The heavy grimoire hit the floor with a deafoning THUMP that broke the spell.

"Y-You..." Gwen stammered, her face flushing a brilliant red, a mixture of embarrassment, shock, and that strange, profound familiarity. "You caught me."

"It seemed preferable to the alternative," Phanes said, his voice still even, though he was intensely aware of the warm, buzzing mana signature so close to his own. He gently set her on her feet, his hands lingering for a fraction of a second to ensure she was steady.

"How did you get over here so fast?" she asked, her scientific mind already trying to rationalize the impossible speed. "You were at the entrance."

"A good sprinting form," he deflected smoothly, bending down to pick up her book. He handed it to her, his fingers brushing against hers. Another spark, this one conscious and electric, passed between them. Gwen visibly shivered.

She took the book, clutching it to her chest like a shield. "And the... the air felt thick. For a second."

"Adrenaline can do strange things to your perception," Phanes offered, giving her a look that was both gentle and knowingly cryptic. He decided to shift the subject. "Teutonic Sigils? That's advanced work. Your geometric sequencing on the tertiary axis is inefficient, though.
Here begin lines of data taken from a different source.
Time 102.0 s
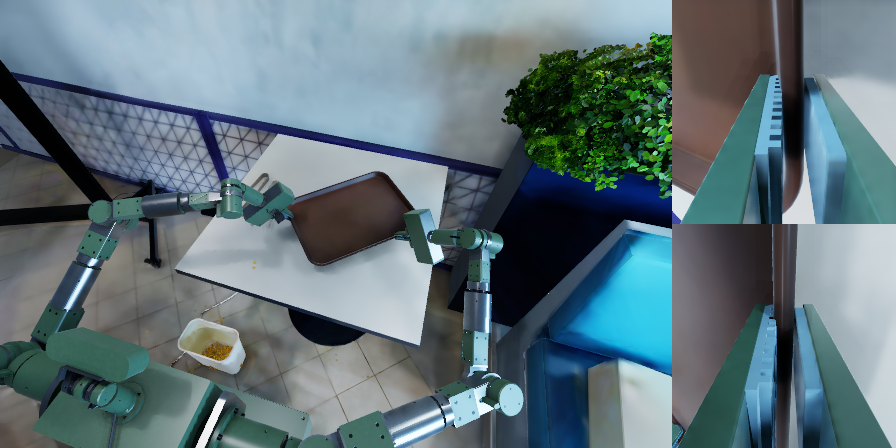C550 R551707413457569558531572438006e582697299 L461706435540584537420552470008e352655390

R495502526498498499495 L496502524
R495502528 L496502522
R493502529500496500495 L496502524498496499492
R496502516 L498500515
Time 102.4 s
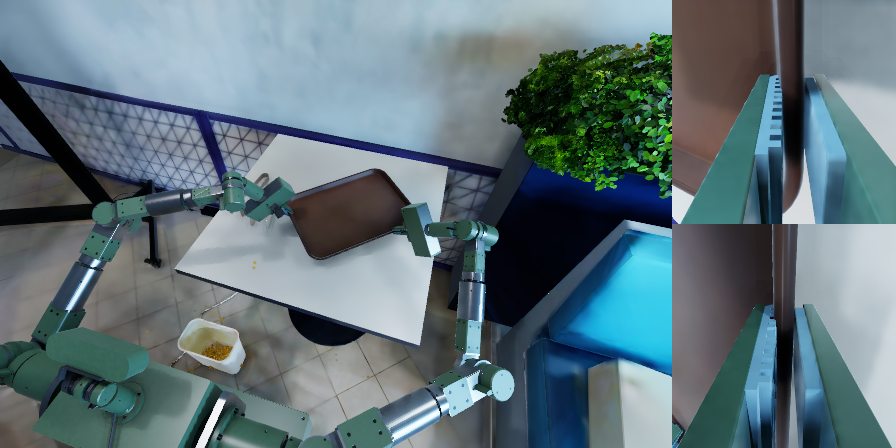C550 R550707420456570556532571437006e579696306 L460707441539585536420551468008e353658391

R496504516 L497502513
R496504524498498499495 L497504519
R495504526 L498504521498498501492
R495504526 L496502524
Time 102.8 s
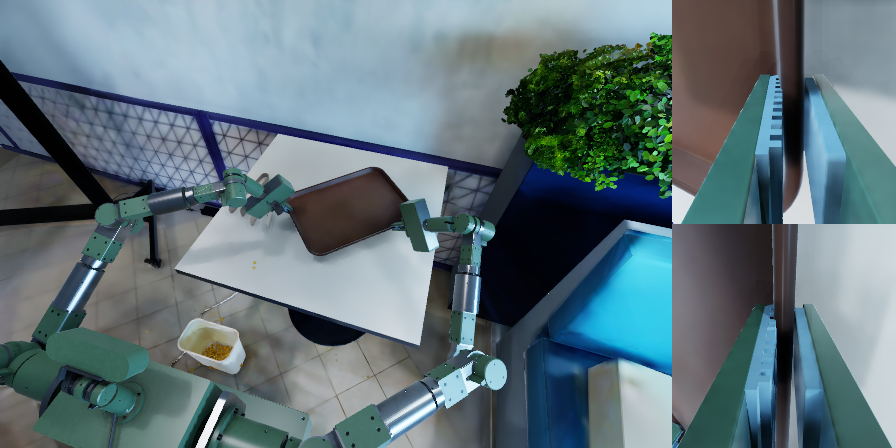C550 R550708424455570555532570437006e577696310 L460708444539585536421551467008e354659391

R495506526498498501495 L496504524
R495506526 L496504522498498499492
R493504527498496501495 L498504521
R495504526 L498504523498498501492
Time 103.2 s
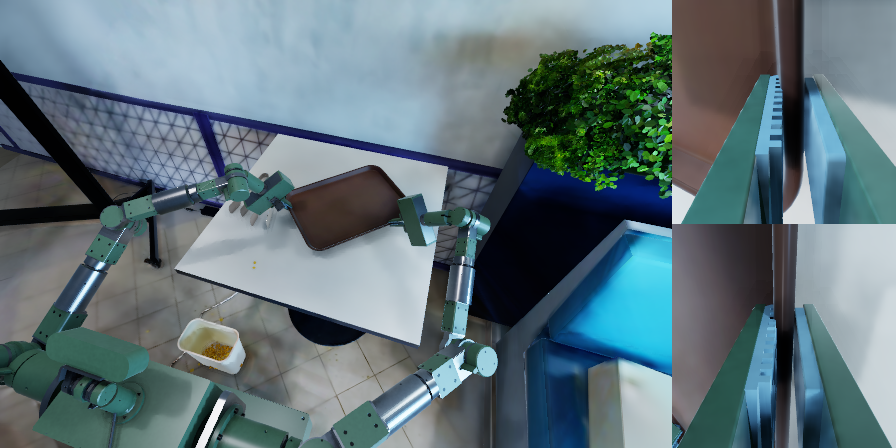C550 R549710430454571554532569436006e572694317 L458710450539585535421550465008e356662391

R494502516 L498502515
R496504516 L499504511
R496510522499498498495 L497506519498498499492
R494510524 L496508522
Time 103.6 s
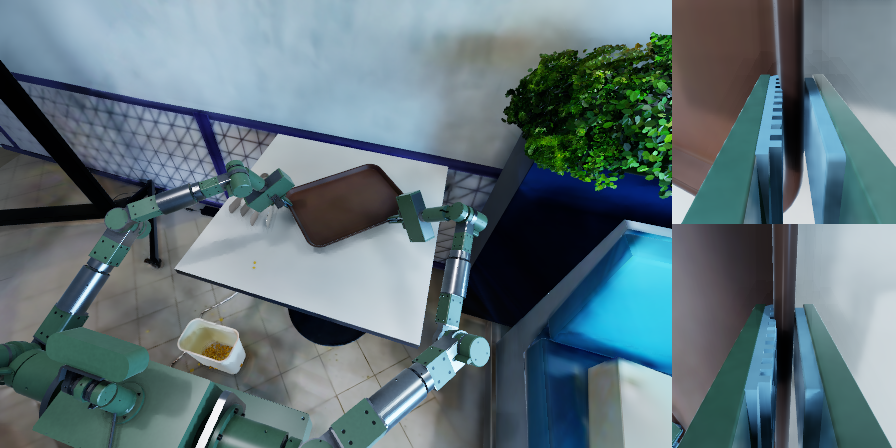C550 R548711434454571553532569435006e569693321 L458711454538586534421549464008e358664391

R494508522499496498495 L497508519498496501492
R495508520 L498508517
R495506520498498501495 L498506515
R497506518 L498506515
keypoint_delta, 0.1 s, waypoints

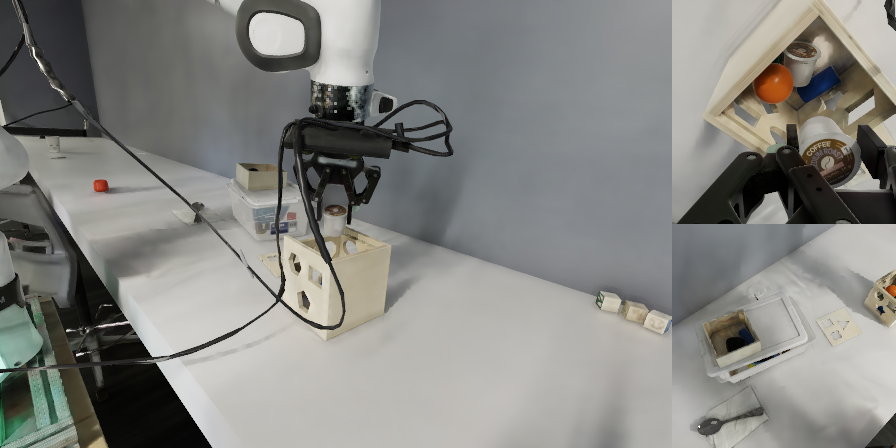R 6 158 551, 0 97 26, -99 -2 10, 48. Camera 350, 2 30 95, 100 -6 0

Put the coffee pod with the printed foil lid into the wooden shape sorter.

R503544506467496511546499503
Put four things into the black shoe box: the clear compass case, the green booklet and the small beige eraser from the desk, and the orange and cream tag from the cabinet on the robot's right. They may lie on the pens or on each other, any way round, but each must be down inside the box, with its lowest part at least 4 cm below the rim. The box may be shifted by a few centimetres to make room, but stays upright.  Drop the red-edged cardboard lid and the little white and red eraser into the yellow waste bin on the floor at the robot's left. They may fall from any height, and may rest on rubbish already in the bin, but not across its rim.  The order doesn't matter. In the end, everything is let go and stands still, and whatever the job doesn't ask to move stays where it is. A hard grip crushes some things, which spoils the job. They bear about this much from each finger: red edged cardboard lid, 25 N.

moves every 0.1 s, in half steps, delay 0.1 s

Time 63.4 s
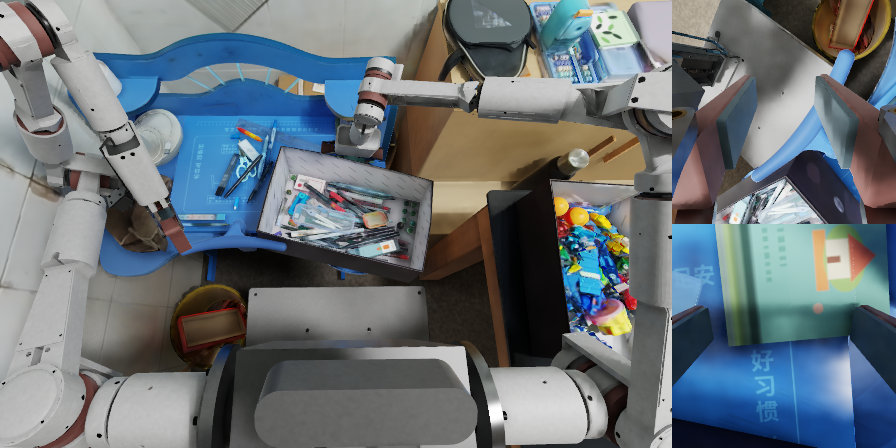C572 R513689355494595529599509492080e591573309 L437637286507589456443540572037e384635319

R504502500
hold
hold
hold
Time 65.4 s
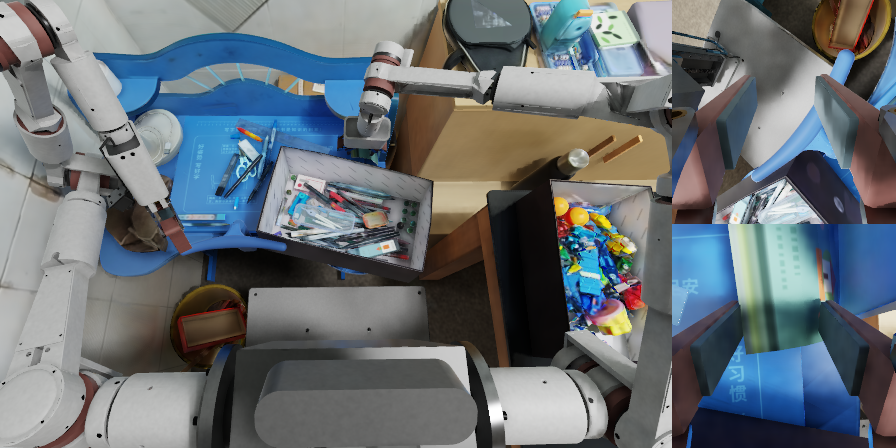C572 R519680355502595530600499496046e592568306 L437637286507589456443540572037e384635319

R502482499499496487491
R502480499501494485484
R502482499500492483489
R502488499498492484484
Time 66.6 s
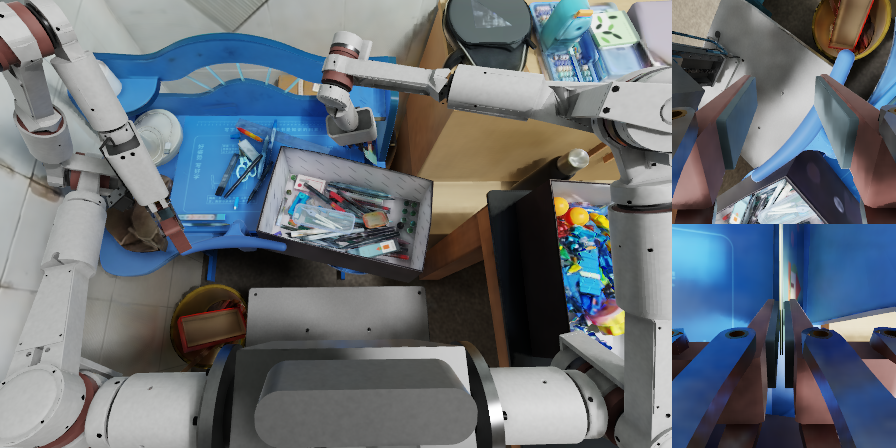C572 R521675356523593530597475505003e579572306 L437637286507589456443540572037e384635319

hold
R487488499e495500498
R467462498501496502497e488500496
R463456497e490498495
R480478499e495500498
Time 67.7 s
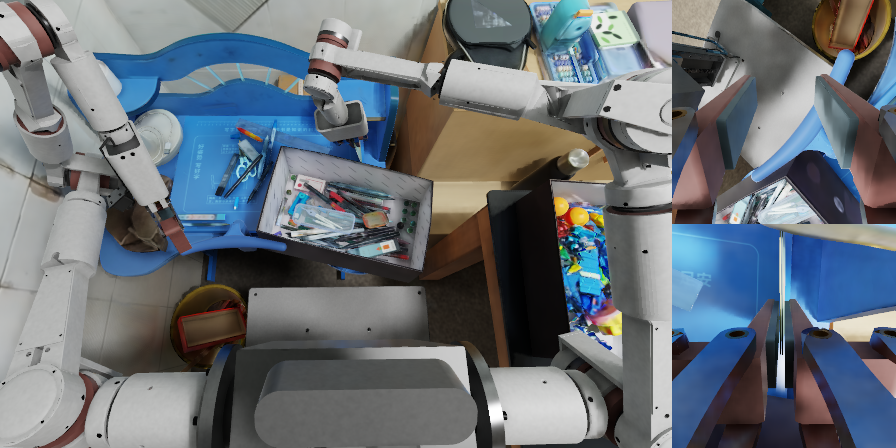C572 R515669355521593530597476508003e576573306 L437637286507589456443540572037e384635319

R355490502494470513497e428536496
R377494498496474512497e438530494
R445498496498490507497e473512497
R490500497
You're losing about sixty percent of the potential output through harmonic feedback."

Gwen's jaw went slack. The embarrassment was instantly replaced by sheer, unadulterated intellectual shock. "You... you can see that? You know about harmonic mana feedback?"

"I know about a great many things, Gwen Tennyson," he said, that small smile returning. "It's a fascinating field. Perhaps we could discuss it sometime. I have some theories on lattice stabilization that might be more effective than reverse-engineering from dead languages."

He gave a slight, polite nod, then turned and walked away, leaving her standing amidst the fallen silence and the still-vibrating air.

Gwen stared after him, her heart hammering in her chest. The near-fall, the impossible save, the casual critique of her most secret studies... it was all too much. Ben fought aliens with his fists. This boy, Phanes, operated on a level she couldn't even begin to comprehend.

He wasn't just a cute guy with weird eyes. He was a mystery wrapped in an enigma, and he spoke a language she desperately wanted to learn. As she watched his retreating form disappear into the twilight, one thought crystallized in her mind.

She needed to talk to him again. Soon.